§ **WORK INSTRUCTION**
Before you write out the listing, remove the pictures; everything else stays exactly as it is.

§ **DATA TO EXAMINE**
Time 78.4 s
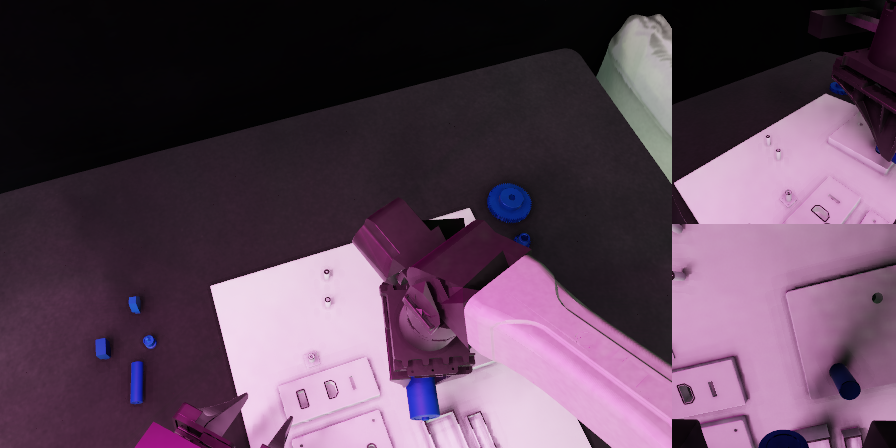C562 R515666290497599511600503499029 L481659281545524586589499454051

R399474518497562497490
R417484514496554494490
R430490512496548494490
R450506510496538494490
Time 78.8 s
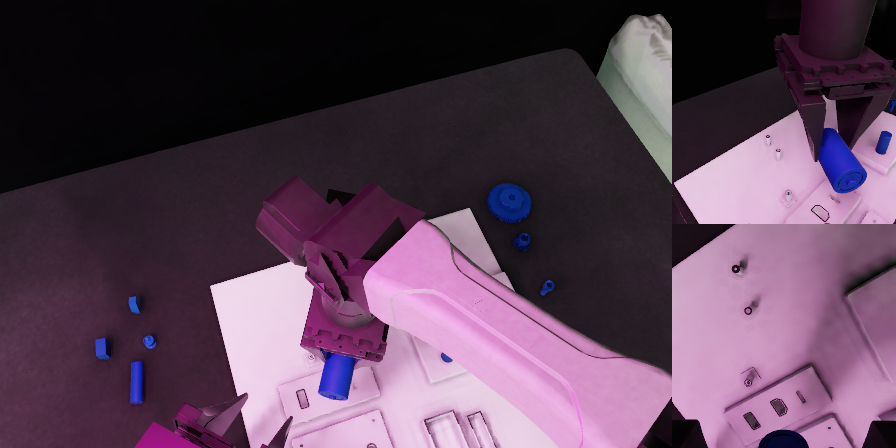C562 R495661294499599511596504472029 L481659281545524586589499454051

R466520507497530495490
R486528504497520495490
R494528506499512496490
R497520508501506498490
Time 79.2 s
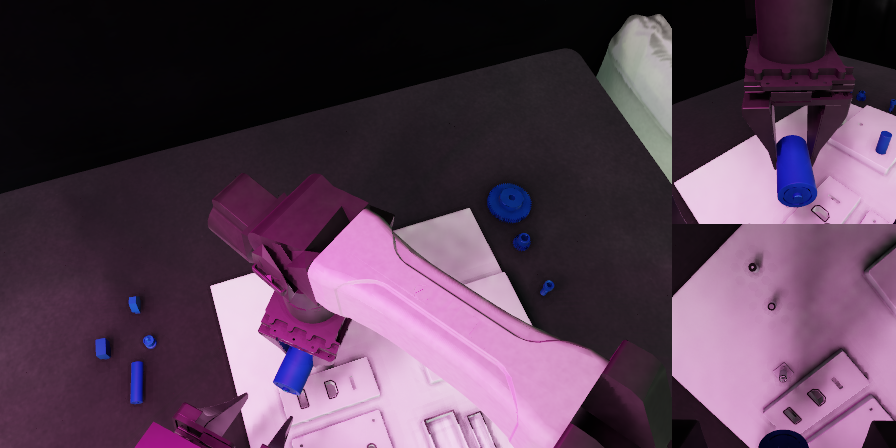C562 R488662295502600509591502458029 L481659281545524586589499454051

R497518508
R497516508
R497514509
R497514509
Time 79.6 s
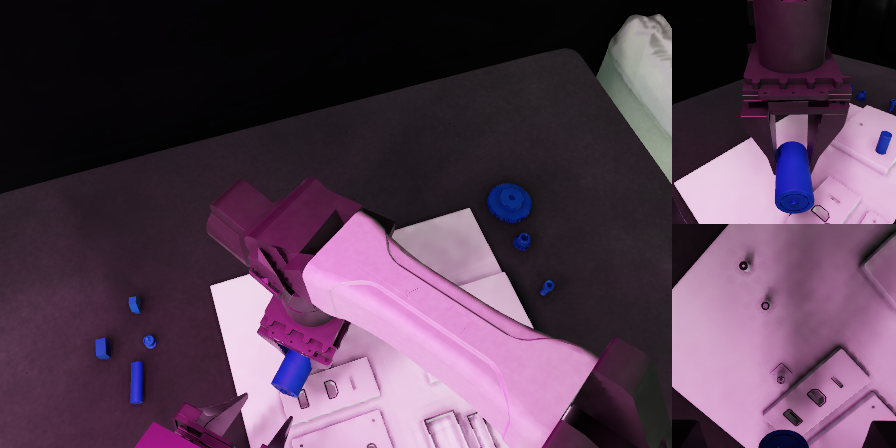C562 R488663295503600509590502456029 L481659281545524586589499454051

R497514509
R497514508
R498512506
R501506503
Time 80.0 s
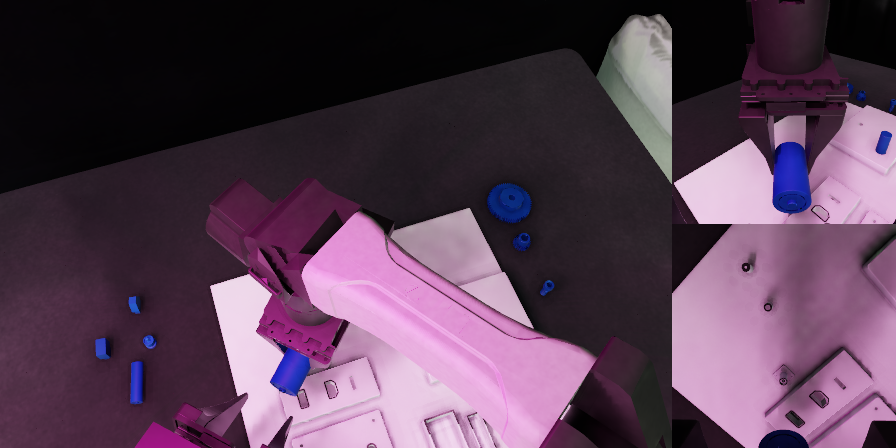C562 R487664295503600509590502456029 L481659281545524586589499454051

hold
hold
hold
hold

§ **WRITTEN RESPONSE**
Time 78.4 s
C562 R515666290497599511600503499029 L481659281545524586589499454051

R399474518497562497490
R417484514496554494490
R430490512496548494490
R450506510496538494490
Time 78.8 s
C562 R495661294499599511596504472029 L481659281545524586589499454051

R466520507497530495490
R486528504497520495490
R494528506499512496490
R497520508501506498490
Time 79.2 s
C562 R488662295502600509591502458029 L481659281545524586589499454051

R497518508
R497516508
R497514509
R497514509
Time 79.6 s
C562 R488663295503600509590502456029 L481659281545524586589499454051

R497514509
R497514508
R498512506
R501506503
Time 80.0 s
C562 R487664295503600509590502456029 L481659281545524586589499454051

hold
hold
hold
hold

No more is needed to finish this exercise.